Richard hurt his back at work on Monday. He was out on a delivery and hurt it moving carpets and carpet pads into an apartment that is being remodeled. He went to the doctor and she told him to go to physical therapy 3-4 times a week for 5 weeks, and to check back with her Tomorrow to see how he is doing. He was released to work but just sitting down only so he is making phone calls for Lowe's.
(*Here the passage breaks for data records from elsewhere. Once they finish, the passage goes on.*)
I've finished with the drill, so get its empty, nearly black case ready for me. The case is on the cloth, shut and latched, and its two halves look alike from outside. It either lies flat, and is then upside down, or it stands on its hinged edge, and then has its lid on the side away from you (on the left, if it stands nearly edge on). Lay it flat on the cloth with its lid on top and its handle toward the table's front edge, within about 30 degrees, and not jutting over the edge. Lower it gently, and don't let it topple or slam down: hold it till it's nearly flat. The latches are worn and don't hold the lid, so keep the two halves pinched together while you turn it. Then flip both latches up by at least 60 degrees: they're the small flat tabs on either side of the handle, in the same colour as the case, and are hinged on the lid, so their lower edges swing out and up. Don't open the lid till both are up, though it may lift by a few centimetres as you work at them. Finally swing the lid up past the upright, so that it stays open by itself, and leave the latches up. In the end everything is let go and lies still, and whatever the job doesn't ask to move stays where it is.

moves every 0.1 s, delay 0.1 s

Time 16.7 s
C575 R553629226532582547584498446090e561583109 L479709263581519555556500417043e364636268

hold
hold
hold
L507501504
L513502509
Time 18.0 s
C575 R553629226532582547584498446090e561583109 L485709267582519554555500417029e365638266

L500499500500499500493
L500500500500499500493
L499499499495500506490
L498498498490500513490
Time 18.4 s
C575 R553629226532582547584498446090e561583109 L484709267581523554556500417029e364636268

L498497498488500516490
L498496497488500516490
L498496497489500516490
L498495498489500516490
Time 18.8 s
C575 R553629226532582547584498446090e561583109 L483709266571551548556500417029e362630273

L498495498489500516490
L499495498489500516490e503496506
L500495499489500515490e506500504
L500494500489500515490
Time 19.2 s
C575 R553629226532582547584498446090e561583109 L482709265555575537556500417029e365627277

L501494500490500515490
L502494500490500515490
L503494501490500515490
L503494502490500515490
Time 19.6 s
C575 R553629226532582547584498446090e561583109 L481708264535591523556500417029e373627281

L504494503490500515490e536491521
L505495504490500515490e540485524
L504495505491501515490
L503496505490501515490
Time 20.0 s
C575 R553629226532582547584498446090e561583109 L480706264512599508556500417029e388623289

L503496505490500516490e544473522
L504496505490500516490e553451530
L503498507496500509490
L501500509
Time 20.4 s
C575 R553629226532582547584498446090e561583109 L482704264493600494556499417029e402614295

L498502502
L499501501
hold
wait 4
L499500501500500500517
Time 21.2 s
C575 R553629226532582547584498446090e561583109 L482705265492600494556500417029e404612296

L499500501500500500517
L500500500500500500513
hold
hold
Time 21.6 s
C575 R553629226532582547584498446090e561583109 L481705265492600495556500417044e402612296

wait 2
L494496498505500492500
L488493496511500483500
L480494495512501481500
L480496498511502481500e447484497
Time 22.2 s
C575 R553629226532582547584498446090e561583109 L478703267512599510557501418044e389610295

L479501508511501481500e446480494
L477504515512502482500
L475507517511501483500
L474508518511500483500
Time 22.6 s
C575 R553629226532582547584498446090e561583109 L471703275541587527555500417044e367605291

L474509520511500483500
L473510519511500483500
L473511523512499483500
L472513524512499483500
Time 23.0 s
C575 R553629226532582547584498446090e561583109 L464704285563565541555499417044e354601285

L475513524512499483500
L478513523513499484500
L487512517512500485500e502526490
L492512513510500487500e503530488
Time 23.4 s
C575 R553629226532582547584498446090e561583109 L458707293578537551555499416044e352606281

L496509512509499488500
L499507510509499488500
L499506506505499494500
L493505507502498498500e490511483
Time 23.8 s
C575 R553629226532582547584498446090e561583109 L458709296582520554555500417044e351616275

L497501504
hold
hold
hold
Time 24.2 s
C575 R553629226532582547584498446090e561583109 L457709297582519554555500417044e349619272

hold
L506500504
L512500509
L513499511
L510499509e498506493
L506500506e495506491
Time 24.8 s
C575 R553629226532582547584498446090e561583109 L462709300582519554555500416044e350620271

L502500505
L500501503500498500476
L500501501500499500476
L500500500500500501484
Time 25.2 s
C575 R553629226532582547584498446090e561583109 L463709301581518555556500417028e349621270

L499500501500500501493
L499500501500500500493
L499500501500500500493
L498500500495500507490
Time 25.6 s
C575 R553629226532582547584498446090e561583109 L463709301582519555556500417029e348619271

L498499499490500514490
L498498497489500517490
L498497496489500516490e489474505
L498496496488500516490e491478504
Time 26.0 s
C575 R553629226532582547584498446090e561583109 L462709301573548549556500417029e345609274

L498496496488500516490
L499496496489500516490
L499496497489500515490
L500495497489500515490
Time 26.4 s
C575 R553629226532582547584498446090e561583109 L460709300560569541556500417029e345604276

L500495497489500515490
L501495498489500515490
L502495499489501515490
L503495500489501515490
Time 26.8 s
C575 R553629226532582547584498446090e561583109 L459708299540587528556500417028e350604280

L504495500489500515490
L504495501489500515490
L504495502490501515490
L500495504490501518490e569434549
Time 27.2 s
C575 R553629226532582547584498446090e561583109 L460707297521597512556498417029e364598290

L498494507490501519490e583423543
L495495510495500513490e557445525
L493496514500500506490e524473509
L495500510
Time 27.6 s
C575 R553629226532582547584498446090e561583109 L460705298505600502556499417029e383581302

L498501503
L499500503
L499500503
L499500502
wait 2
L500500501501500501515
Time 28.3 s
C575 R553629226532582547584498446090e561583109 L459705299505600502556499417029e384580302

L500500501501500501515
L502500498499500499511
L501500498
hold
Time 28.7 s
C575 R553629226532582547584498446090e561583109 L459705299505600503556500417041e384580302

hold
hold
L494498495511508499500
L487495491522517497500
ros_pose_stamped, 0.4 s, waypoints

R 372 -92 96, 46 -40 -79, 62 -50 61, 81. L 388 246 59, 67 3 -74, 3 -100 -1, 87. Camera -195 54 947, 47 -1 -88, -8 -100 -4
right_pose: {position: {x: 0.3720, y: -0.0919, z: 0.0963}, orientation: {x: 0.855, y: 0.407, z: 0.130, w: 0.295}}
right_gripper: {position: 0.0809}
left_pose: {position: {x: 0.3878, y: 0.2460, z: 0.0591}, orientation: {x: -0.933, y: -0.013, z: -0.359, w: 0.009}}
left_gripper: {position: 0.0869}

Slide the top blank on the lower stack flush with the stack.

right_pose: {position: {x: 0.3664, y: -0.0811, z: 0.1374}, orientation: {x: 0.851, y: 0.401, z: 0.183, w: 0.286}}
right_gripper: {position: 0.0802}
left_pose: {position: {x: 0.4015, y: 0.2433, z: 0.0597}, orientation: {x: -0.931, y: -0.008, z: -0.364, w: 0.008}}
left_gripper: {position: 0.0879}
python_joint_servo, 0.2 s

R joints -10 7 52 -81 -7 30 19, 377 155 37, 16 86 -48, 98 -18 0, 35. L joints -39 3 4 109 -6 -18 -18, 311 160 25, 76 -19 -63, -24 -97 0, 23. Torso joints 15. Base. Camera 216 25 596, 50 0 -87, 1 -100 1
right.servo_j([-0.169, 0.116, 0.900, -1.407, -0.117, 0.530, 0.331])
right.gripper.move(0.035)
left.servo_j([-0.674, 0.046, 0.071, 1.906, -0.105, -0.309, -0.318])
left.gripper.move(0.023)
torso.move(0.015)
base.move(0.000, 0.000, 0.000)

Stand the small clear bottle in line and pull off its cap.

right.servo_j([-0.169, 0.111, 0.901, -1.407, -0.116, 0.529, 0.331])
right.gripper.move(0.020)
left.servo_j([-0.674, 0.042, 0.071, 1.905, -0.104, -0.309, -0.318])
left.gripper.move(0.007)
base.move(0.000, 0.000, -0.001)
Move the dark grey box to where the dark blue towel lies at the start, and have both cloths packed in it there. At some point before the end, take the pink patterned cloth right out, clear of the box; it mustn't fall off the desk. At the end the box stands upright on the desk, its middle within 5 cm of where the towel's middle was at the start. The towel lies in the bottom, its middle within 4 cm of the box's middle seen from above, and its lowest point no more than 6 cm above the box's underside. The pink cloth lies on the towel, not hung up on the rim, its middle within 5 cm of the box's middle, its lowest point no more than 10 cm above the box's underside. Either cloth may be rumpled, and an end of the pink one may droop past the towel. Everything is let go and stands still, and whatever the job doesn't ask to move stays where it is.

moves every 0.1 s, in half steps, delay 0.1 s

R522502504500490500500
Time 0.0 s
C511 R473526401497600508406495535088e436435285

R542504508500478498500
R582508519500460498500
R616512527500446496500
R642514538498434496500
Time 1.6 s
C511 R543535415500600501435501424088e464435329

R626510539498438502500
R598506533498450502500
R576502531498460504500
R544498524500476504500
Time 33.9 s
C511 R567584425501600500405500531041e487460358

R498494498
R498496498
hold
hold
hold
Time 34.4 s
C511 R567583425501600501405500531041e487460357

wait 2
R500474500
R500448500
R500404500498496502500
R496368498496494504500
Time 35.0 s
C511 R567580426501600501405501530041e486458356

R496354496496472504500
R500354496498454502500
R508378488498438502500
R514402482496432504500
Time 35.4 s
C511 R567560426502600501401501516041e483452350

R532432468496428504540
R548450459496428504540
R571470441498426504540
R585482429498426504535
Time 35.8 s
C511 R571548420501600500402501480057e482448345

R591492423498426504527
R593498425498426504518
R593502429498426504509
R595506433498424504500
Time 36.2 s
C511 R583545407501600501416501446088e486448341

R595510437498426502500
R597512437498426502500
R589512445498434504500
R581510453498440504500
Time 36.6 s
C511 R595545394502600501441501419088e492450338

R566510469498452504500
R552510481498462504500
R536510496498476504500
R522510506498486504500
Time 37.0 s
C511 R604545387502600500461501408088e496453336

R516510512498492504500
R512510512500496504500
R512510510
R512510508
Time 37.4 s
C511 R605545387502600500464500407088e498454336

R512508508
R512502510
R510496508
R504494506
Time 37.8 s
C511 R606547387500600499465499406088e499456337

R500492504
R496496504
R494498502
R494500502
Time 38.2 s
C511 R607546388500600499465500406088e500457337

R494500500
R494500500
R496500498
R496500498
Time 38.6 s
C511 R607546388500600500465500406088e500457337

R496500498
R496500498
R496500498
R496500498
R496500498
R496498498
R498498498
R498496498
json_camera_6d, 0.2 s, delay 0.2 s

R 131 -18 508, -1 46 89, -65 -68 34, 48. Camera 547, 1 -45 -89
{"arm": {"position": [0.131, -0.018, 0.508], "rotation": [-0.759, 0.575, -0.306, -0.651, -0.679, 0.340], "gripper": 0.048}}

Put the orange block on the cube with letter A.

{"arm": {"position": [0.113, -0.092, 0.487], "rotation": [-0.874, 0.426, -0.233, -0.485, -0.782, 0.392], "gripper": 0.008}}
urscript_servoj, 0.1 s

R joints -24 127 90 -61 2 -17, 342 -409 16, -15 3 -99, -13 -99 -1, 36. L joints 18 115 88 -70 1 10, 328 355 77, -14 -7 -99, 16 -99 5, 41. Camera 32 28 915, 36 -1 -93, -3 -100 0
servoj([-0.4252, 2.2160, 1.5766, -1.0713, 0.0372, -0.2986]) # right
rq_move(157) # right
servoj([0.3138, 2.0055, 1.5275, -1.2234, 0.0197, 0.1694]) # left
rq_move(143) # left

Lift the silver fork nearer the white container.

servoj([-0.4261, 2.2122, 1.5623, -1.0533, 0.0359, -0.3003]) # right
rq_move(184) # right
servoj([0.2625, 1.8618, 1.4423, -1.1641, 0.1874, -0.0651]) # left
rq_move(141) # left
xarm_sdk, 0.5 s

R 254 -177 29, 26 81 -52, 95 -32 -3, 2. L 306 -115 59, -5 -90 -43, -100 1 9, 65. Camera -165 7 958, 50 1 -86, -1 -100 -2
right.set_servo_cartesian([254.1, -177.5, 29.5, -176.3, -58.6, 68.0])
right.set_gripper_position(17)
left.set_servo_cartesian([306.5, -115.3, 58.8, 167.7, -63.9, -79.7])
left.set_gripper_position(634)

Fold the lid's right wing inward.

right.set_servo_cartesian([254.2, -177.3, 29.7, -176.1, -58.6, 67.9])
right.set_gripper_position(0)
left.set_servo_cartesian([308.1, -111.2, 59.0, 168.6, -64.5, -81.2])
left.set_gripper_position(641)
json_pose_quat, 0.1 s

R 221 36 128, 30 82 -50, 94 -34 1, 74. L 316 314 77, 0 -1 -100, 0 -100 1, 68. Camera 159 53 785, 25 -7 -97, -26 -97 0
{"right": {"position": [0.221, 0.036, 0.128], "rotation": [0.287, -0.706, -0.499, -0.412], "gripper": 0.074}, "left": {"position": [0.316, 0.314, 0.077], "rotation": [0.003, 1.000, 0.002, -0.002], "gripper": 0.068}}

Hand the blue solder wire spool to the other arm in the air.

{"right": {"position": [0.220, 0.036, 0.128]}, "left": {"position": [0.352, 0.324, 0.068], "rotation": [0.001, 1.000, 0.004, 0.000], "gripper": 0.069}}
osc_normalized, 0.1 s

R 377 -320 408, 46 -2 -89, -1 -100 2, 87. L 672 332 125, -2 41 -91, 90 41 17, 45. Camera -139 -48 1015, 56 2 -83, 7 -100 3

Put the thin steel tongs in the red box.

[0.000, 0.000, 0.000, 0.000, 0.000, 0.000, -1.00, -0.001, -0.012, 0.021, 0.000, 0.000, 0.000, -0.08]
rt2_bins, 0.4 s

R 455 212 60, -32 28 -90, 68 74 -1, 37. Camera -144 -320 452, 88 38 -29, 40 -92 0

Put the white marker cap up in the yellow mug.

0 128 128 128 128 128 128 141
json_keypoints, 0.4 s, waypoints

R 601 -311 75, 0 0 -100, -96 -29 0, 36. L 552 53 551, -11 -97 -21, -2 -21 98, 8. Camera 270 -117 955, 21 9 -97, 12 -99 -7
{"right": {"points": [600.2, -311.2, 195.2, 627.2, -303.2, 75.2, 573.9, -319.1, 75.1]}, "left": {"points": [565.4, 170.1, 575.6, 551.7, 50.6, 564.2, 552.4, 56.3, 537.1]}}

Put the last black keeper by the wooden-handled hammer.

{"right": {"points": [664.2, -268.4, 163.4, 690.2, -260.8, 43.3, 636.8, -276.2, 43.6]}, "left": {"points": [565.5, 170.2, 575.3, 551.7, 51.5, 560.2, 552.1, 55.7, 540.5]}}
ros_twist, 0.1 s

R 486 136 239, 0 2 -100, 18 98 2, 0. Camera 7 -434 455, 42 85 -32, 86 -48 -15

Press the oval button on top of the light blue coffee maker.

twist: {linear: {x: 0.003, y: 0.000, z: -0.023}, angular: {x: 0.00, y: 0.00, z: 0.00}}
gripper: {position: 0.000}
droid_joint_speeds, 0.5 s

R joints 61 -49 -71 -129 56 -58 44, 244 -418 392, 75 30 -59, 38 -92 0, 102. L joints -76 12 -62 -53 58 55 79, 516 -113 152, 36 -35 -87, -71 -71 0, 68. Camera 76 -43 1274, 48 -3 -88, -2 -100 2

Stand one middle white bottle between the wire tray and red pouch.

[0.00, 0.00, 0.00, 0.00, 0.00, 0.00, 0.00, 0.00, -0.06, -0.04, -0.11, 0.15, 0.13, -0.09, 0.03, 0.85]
Thankfully all of this is covered under workman's comp so none of this is coming out of pocket.
Richard is in a lot of pain, I have never seen him hurt like this before and it scares me. The pain is mostly in his lower back but says that occasionally it radiates down to his knees. That's what is freaking me out the most, cause mom said if its radiating down to his knees it means he injured his spinal cord. So now I am all freaked out because of this and jumped to the worse possible thing which is, what if he can't work at Lowe's anymore? What if he can't work at all period, what are we going to do then? We can't afford to not have him working, I'm not working yet and if he can't work we are screwed and deff can't live in our apartment cause we won't be able to afford it. What do we do then, cause living with his parents again is deff out of the question, and we can't live with mom cause it just wouldn't be good to have all of us under one roof like that.
All of that caused me to have a mini melt down last night, I just got too overwhelmed with those thoughts. Richard went to bed and I came out here to the computer and about 10 minutes later he came out because he knew I was upset and made me tell him what was wrong. I broke down started crying and confessed all my fears to him. Then felt bad about doing so cause I know he is worried about it too, but I felt a bit better about him now knowing what was bugging me so bad. I tried to hide it from him cause I didn't want him to worry about me and how I am handling it. I want him to focus on getting better.
As far as I know, he could make a full recovery and all will be fine. Which is what I am hoping for. But right now we are playing that nasty game of wait and see. I hate that game cause it makes me play the what if game and that does us no good.
In other news I have an appointment at DVR today that I'm not looking forward to cause I know what she is going to say to me. She is going to tell me to start looking for a job because CHD isn't going to hire me. At least that's what I am thinking she is going to say to me, that and that I have to start working with that lady that I don't really like.